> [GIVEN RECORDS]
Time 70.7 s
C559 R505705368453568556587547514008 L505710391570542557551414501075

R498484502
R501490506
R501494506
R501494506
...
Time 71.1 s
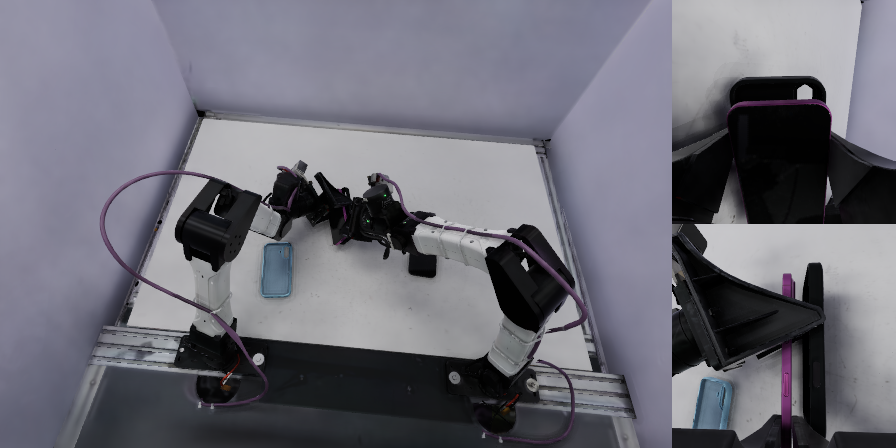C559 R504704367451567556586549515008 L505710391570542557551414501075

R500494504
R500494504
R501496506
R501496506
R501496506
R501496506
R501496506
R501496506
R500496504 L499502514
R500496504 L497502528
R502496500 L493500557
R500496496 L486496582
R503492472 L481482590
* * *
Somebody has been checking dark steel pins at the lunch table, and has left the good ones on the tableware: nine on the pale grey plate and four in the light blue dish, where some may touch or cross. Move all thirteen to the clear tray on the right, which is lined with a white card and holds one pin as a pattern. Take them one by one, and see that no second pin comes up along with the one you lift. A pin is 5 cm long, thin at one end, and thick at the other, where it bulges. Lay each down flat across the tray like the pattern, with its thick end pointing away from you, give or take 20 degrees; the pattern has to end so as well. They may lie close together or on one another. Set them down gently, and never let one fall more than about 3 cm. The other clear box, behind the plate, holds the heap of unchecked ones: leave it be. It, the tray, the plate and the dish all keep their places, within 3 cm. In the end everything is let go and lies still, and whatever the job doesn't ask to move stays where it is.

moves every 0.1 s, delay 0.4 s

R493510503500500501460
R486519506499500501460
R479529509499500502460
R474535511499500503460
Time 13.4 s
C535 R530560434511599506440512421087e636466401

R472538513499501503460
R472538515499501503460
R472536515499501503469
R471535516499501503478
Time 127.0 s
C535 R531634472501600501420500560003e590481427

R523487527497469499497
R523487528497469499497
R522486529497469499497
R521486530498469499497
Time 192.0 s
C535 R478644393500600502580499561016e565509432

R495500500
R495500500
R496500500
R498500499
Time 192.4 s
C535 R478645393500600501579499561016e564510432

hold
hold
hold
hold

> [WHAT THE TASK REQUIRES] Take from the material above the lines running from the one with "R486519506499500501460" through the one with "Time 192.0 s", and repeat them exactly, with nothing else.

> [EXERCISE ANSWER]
R486519506499500501460
R479529509499500502460
R474535511499500503460
Time 13.4 s
C535 R530560434511599506440512421087e636466401

R472538513499501503460
R472538515499501503460
R472536515499501503469
R471535516499501503478
Time 127.0 s
C535 R531634472501600501420500560003e590481427

R523487527497469499497
R523487528497469499497
R522486529497469499497
R521486530498469499497
Time 192.0 s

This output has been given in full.